The cradle of Western civilization might fall into chaos in January 2015. Greece will attempt to show the world how democracy works — or, more accurately, if it still can work.
We’re all glad the ancient Greeks invented democracy of course, but it doesn’t always work perfectly. The “democratic“ process can leave a nation in ruins.
Markets are still in a low-volume holiday mode, but today’s events in Greece sent European stocks down. What happened?

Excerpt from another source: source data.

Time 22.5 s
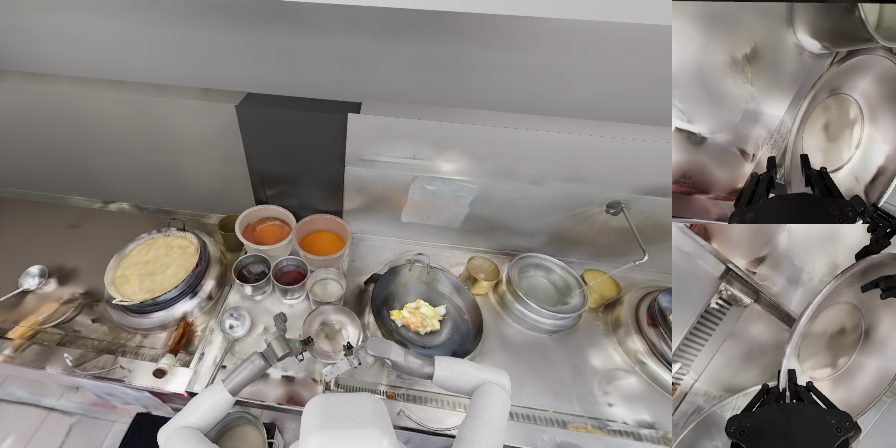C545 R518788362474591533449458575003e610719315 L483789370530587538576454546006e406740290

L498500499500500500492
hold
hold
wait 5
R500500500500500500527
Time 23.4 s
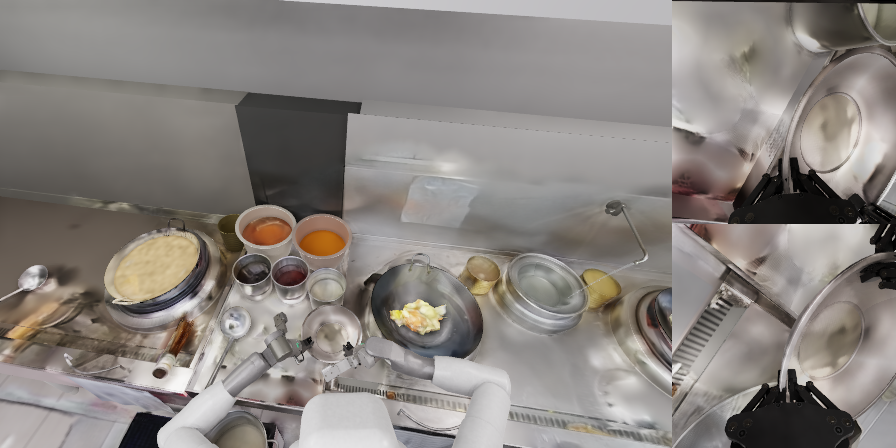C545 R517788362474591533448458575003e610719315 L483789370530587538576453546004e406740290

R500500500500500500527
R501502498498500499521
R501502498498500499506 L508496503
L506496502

Greece spent the last few years chafing under harsh austerity measures due to its heavy debt load. Creditor nations, especially Germany, demanded Greece cut public spending so it could pay down its debt faster.
The resulting public unhappiness points out one of democracy’s structural flaws. Individual Greeks, who may have voted for the opposition and had nothing to do with running up the national debt, nevertheless have to suffer the consequences. Plato himself probably wouldn’t like this situation.
Not surprisingly, several anti-austerity parties have gained popularity while the country’s traditional leadership class lost ground.
Today, the country’s parliament tried for a third time to elect a president — which is a largely ceremonial office in Greece — but no candidates reached the required supermajority.
Under Greece’s constitution, this means the current parliament dissolves and voters elect a new parliament in a “snap“ election on Jan. 25. Recent opinion polls suggest the left wing, anti-austerity Syriza party could beat the currently-governing New Democracy party.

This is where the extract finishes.